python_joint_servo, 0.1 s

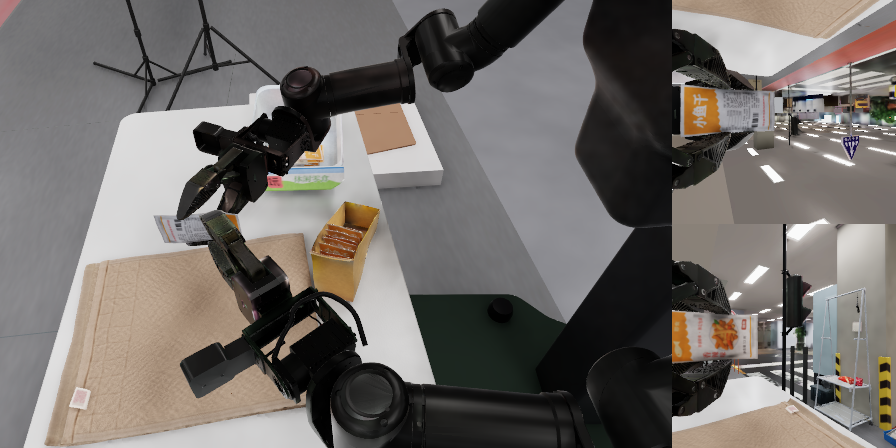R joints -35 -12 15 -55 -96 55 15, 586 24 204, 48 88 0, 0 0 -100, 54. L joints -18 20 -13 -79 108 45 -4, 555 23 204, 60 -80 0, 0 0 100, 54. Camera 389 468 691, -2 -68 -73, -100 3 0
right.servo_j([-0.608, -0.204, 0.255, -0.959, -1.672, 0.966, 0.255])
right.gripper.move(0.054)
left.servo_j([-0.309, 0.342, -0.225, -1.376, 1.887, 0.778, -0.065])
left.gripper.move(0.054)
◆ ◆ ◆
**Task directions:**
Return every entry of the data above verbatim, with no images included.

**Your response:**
python_joint_servo, 0.1 s

R joints -35 -12 15 -55 -96 55 15, 586 24 204, 48 88 0, 0 0 -100, 54. L joints -18 20 -13 -79 108 45 -4, 555 23 204, 60 -80 0, 0 0 100, 54. Camera 389 468 691, -2 -68 -73, -100 3 0
right.servo_j([-0.608, -0.204, 0.255, -0.959, -1.672, 0.966, 0.255])
right.gripper.move(0.054)
left.servo_j([-0.309, 0.342, -0.225, -1.376, 1.887, 0.778, -0.065])
left.gripper.move(0.054)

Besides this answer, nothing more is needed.